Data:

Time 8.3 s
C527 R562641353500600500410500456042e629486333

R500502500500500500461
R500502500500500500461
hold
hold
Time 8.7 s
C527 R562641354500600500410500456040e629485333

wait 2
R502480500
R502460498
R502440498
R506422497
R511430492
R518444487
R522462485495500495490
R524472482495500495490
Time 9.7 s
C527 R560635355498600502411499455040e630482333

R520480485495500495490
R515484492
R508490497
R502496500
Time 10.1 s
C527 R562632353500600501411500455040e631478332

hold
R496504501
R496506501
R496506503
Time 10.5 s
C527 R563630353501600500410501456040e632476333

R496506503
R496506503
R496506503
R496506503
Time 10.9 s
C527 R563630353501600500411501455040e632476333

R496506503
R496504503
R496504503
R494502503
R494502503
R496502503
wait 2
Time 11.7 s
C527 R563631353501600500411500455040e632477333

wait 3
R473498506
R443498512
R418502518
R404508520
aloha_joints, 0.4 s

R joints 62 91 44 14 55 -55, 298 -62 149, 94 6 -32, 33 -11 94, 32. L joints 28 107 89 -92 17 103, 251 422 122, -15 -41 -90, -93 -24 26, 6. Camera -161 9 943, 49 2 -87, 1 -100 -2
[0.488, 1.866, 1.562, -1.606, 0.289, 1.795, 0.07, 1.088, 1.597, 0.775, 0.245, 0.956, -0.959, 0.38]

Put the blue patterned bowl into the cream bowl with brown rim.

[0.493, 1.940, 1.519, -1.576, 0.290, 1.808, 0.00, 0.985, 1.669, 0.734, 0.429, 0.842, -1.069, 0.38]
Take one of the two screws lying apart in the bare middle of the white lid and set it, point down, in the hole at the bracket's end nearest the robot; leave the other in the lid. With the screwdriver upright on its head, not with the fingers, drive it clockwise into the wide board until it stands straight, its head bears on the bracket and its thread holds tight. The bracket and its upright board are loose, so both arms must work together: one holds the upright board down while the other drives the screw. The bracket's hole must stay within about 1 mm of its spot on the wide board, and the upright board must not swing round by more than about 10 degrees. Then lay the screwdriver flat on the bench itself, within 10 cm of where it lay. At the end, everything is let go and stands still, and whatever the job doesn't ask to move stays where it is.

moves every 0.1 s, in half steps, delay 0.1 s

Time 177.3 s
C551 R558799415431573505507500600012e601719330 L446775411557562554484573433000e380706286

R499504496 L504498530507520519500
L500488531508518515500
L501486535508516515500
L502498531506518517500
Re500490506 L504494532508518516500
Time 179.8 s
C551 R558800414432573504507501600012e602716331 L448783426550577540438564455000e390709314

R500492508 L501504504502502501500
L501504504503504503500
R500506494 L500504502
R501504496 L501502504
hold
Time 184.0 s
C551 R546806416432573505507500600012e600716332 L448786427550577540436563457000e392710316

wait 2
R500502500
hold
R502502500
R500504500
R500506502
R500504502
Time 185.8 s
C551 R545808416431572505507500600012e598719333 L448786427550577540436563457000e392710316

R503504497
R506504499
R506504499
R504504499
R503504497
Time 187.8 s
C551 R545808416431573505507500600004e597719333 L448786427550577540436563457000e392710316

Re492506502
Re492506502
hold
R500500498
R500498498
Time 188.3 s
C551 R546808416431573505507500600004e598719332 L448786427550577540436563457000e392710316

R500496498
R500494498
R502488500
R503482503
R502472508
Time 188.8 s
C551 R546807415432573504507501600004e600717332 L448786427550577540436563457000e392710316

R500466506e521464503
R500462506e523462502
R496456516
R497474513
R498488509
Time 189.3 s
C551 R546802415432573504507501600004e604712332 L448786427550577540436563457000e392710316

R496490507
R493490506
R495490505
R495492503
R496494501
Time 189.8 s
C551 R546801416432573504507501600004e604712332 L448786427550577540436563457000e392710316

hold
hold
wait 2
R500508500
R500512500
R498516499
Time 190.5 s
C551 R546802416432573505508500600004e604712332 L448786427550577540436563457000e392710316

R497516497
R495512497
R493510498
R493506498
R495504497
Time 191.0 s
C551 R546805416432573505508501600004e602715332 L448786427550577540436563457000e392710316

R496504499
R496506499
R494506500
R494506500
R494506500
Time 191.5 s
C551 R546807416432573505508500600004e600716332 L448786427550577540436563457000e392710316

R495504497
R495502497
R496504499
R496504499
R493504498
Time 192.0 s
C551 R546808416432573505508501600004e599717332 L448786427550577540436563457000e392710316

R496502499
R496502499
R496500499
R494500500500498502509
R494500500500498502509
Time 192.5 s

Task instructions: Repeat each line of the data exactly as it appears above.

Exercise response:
Time 8.3 s
C527 R562641353500600500410500456042e629486333

R500502500500500500461
R500502500500500500461
hold
hold
Time 8.7 s
C527 R562641354500600500410500456040e629485333

wait 2
R502480500
R502460498
R502440498
R506422497
R511430492
R518444487
R522462485495500495490
R524472482495500495490
Time 9.7 s
C527 R560635355498600502411499455040e630482333

R520480485495500495490
R515484492
R508490497
R502496500
Time 10.1 s
C527 R562632353500600501411500455040e631478332

hold
R496504501
R496506501
R496506503
Time 10.5 s
C527 R563630353501600500410501456040e632476333

R496506503
R496506503
R496506503
R496506503
Time 10.9 s
C527 R563630353501600500411501455040e632476333

R496506503
R496504503
R496504503
R494502503
R494502503
R496502503
wait 2
Time 11.7 s
C527 R563631353501600500411500455040e632477333

wait 3
R473498506
R443498512
R418502518
R404508520
aloha_joints, 0.4 s

R joints 62 91 44 14 55 -55, 298 -62 149, 94 6 -32, 33 -11 94, 32. L joints 28 107 89 -92 17 103, 251 422 122, -15 -41 -90, -93 -24 26, 6. Camera -161 9 943, 49 2 -87, 1 -100 -2
[0.488, 1.866, 1.562, -1.606, 0.289, 1.795, 0.07, 1.088, 1.597, 0.775, 0.245, 0.956, -0.959, 0.38]

Put the blue patterned bowl into the cream bowl with brown rim.

[0.493, 1.940, 1.519, -1.576, 0.290, 1.808, 0.00, 0.985, 1.669, 0.734, 0.429, 0.842, -1.069, 0.38]
Take one of the two screws lying apart in the bare middle of the white lid and set it, point down, in the hole at the bracket's end nearest the robot; leave the other in the lid. With the screwdriver upright on its head, not with the fingers, drive it clockwise into the wide board until it stands straight, its head bears on the bracket and its thread holds tight. The bracket and its upright board are loose, so both arms must work together: one holds the upright board down while the other drives the screw. The bracket's hole must stay within about 1 mm of its spot on the wide board, and the upright board must not swing round by more than about 10 degrees. Then lay the screwdriver flat on the bench itself, within 10 cm of where it lay. At the end, everything is let go and stands still, and whatever the job doesn't ask to move stays where it is.

moves every 0.1 s, in half steps, delay 0.1 s

Time 177.3 s
C551 R558799415431573505507500600012e601719330 L446775411557562554484573433000e380706286

R499504496 L504498530507520519500
L500488531508518515500
L501486535508516515500
L502498531506518517500
Re500490506 L504494532508518516500
Time 179.8 s
C551 R558800414432573504507501600012e602716331 L448783426550577540438564455000e390709314

R500492508 L501504504502502501500
L501504504503504503500
R500506494 L500504502
R501504496 L501502504
hold
Time 184.0 s
C551 R546806416432573505507500600012e600716332 L448786427550577540436563457000e392710316

wait 2
R500502500
hold
R502502500
R500504500
R500506502
R500504502
Time 185.8 s
C551 R545808416431572505507500600012e598719333 L448786427550577540436563457000e392710316

R503504497
R506504499
R506504499
R504504499
R503504497
Time 187.8 s
C551 R545808416431573505507500600004e597719333 L448786427550577540436563457000e392710316

Re492506502
Re492506502
hold
R500500498
R500498498
Time 188.3 s
C551 R546808416431573505507500600004e598719332 L448786427550577540436563457000e392710316

R500496498
R500494498
R502488500
R503482503
R502472508
Time 188.8 s
C551 R546807415432573504507501600004e600717332 L448786427550577540436563457000e392710316

R500466506e521464503
R500462506e523462502
R496456516
R497474513
R498488509
Time 189.3 s
C551 R546802415432573504507501600004e604712332 L448786427550577540436563457000e392710316

R496490507
R493490506
R495490505
R495492503
R496494501
Time 189.8 s
C551 R546801416432573504507501600004e604712332 L448786427550577540436563457000e392710316

hold
hold
wait 2
R500508500
R500512500
R498516499
Time 190.5 s
C551 R546802416432573505508500600004e604712332 L448786427550577540436563457000e392710316

R497516497
R495512497
R493510498
R493506498
R495504497
Time 191.0 s
C551 R546805416432573505508501600004e602715332 L448786427550577540436563457000e392710316

R496504499
R496506499
R494506500
R494506500
R494506500
Time 191.5 s
C551 R546807416432573505508500600004e600716332 L448786427550577540436563457000e392710316

R495504497
R495502497
R496504499
R496504499
R493504498
Time 192.0 s
C551 R546808416432573505508501600004e599717332 L448786427550577540436563457000e392710316

R496502499
R496502499
R496500499
R494500500500498502509
R494500500500498502509
Time 192.5 s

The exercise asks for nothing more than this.